SOAPware Learning CenterClinical Quality Measures User Guide (for 2011) Additional Measures (Choose 3 Additional Measures)NQF 0073 (Additional): Ischemic Vascular Disease (IVD): Blood Pressure Management

NQF 0073 (Additional): Ischemic Vascular Disease (IVD): Blood Pressure Management

Measure: NQF 0073 (Additional Measure)

Measure Title: Ischemic Vascular Disease (IVD): Blood Pressure Management

Measure Description: The percentage of patients 18 years of age and older who were discharged alive for acute myocardial infarction (AMI), coronary artery bypass graft (CABG) or percutaneous transluminal coronary angioplasty (PTCA) from January 1–November 1 of the year prior to the measurement year, or who had a diagnosis of ischemic vascular disease (IVD) during the measurement year and the year prior to the measurement year and whose most recent blood pressure is in control (<140/90 mmHg).

*REQUIRED FOR MEANINGFUL USE (MU): Click here to view the Meaningful Use Criteria.

Quality Measure Documentation Workflow

Quality Measure Documentation Workflow

1.  The patient must be 18 years of age or older and have at least one face-to-face encounter with the provider during the reporting period.

2.  Documentation that the patient was discharged alive for acute myocardial infarction (AMI), coronary artery bypass graft (CABG) or percutaneous trasluminal coronary angioplasty (PTCA) from January 1-November 1 of the year prior to the measurement year.  Or documentation that the patient was diagnosed with ischemic vascular disease (IVD) during the measurement year and the year prior to the measurement year and whose most recent blood pressure is in control (<140/90 mmHg).  Inserting the shortcut code "PQRIivd" in the encounter Plan field will allow the user to select from a group of specific SMARText codes that can be used to documented for this measure. The encounter Plan field should include the following code to document this information: 0073b.

Measure Calculation Details

Numerator Calculation:

The numerator for this measure is calculated based on the following:

1.  The number of patient in the denominator that have the following SMARText custom code in the encounter Plan field:

  • 0073b: BP <140/90, Pt had either MI, CABG or PTCA last calendar year, or IVD in past 2 years.

Denominator Calculation:

The denominator for this measure is calculated based on the following:

1.  The number of patients that were 18 years of age or older and have at least one face-to-face encounter with the provider during the reporting period.

2.  And have documentation that the patient was discharged alive for acute myocardial infarction (AMI), coronary artery bypass graft (CABG) or percutaneous trasluminal coronary angioplasty (PTCA) from January 1-November 1 of the year prior to the measurement year. Or documentation that the patient was diagnosed with ischemic vascular disease (IVD) during the measurement year and the year prior to the measurement year.

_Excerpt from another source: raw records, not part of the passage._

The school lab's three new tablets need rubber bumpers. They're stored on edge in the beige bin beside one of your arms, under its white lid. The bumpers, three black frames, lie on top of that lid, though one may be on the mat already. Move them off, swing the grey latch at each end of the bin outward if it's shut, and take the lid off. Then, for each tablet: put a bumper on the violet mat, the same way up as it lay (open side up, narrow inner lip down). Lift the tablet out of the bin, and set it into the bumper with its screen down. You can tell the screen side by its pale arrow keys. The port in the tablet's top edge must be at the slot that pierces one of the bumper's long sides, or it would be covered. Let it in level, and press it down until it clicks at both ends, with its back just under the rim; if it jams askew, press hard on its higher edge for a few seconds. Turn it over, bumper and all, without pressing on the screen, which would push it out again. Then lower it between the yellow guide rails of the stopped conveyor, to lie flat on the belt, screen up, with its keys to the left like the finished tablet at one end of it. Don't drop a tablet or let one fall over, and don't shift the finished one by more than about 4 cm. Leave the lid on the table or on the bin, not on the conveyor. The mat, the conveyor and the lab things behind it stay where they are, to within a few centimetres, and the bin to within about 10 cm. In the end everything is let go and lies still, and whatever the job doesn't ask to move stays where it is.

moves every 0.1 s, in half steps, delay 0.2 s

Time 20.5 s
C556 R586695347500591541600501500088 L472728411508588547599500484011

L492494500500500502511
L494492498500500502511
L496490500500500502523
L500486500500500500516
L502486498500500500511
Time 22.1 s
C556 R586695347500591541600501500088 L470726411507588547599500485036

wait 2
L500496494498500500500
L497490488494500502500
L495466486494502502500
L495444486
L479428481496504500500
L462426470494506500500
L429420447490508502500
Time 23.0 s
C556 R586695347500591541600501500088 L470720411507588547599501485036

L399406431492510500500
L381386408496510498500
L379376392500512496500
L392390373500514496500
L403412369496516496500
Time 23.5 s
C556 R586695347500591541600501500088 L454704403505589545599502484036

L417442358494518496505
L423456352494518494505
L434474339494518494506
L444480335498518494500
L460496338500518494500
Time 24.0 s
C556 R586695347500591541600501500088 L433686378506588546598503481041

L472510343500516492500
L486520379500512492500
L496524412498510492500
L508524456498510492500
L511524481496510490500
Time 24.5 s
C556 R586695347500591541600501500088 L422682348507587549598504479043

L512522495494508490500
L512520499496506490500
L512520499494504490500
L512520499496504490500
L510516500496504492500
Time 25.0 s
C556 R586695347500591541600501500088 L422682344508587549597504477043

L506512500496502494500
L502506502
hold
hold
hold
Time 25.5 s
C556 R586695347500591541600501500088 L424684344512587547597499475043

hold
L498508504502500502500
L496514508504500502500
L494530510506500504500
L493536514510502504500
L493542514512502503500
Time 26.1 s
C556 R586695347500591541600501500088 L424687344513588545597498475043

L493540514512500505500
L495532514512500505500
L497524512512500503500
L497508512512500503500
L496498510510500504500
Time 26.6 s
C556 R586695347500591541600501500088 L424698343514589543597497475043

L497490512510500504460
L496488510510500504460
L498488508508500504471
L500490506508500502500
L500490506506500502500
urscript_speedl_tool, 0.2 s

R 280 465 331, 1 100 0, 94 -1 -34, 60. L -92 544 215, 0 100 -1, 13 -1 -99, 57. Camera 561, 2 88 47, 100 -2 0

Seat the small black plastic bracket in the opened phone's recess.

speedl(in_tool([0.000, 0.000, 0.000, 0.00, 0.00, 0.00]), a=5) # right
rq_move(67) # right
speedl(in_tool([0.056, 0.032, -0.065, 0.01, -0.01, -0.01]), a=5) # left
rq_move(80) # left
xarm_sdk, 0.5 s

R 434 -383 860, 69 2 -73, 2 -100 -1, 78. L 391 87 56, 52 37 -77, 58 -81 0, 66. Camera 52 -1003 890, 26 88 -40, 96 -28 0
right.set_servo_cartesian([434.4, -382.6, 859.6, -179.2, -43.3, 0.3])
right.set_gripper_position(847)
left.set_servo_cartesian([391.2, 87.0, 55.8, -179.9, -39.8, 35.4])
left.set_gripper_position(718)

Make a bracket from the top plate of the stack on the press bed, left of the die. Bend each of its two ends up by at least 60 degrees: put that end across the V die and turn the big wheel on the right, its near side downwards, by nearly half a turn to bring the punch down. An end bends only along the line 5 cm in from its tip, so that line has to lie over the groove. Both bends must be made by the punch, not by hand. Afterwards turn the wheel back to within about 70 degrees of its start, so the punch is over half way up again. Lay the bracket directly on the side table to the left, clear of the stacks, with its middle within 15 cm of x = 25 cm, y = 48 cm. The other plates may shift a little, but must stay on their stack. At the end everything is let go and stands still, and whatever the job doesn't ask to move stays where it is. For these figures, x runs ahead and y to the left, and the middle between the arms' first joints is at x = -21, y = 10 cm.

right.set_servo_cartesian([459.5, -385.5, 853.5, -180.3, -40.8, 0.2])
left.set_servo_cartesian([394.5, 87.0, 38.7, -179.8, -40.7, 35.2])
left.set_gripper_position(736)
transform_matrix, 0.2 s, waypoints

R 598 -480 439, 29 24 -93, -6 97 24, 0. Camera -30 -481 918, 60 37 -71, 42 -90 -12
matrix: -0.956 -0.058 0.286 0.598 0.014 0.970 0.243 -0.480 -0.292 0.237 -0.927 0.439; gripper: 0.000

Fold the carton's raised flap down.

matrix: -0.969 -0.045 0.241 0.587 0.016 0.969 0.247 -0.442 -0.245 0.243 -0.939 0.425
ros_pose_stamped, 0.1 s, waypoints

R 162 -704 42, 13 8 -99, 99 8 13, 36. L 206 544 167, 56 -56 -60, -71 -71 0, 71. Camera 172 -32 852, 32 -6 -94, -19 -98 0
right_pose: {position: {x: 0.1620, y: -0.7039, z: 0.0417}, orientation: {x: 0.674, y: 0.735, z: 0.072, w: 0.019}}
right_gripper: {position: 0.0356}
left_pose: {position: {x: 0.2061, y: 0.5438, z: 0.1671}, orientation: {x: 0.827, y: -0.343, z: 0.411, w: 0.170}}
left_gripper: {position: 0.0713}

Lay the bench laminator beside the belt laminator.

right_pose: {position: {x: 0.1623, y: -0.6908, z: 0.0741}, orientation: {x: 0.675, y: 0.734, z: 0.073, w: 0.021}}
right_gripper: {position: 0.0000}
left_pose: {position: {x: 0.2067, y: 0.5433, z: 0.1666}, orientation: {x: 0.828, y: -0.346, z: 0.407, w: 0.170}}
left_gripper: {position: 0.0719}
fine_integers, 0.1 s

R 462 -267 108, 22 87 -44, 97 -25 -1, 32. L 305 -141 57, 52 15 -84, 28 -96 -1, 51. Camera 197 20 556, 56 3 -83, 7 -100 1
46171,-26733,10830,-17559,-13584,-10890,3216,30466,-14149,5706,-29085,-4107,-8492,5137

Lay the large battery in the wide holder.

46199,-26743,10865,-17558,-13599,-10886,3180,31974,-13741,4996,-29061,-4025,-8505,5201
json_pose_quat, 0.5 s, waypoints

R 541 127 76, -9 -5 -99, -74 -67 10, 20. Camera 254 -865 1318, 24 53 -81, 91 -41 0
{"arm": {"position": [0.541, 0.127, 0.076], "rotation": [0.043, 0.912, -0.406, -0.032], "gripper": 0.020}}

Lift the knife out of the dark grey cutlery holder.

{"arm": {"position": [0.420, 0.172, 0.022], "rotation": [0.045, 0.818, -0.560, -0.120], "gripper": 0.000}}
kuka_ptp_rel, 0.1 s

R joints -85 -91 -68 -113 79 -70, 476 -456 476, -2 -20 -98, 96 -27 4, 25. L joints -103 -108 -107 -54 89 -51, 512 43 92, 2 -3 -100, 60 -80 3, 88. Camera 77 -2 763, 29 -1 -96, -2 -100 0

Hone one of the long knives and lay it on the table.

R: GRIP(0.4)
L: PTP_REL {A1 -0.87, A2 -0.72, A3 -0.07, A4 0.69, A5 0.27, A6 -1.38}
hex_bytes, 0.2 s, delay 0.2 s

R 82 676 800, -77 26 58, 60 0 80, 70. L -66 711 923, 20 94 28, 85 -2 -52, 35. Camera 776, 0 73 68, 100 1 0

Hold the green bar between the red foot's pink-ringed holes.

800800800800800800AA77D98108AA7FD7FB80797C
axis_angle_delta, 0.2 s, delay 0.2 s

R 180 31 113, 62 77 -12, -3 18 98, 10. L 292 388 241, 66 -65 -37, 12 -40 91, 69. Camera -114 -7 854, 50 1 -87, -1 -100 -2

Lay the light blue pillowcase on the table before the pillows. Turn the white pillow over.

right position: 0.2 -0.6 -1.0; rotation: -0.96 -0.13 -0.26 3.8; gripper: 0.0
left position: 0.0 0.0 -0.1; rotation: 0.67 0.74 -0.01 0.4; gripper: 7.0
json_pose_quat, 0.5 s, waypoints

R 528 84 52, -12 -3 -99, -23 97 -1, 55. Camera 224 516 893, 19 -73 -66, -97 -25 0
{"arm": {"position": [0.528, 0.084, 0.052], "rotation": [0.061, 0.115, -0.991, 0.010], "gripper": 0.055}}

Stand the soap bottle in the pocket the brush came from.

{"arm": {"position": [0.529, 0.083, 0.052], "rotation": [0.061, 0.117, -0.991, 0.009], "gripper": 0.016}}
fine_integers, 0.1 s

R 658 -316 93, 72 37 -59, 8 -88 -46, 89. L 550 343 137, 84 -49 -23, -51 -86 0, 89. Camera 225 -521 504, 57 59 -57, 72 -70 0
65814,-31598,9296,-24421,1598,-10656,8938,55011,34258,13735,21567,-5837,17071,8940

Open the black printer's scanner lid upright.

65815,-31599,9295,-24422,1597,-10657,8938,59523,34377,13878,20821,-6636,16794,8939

This can be documented by using the shortcut code "PQRIivd" in the encounter Plan field and inserting one of the following codes:

  • 0068c: Pt had MI, CABG or PTCA last calendar year, or IVD in past 2 years.
  • 0073b: BP <140/90, Pt had either MI, CABG or PTCA last calendar year, or IVD in past 2 years.

*Note: 0068a, 0068b, 0075a and 0075b will not increase the denominator.

Report Clinical Quality Measures to CMS/States

All of the items in the above steps need to be documented as structured data (as detailed above) in order to allow the user to capture the numerator, denominator and percentage for this quality measure.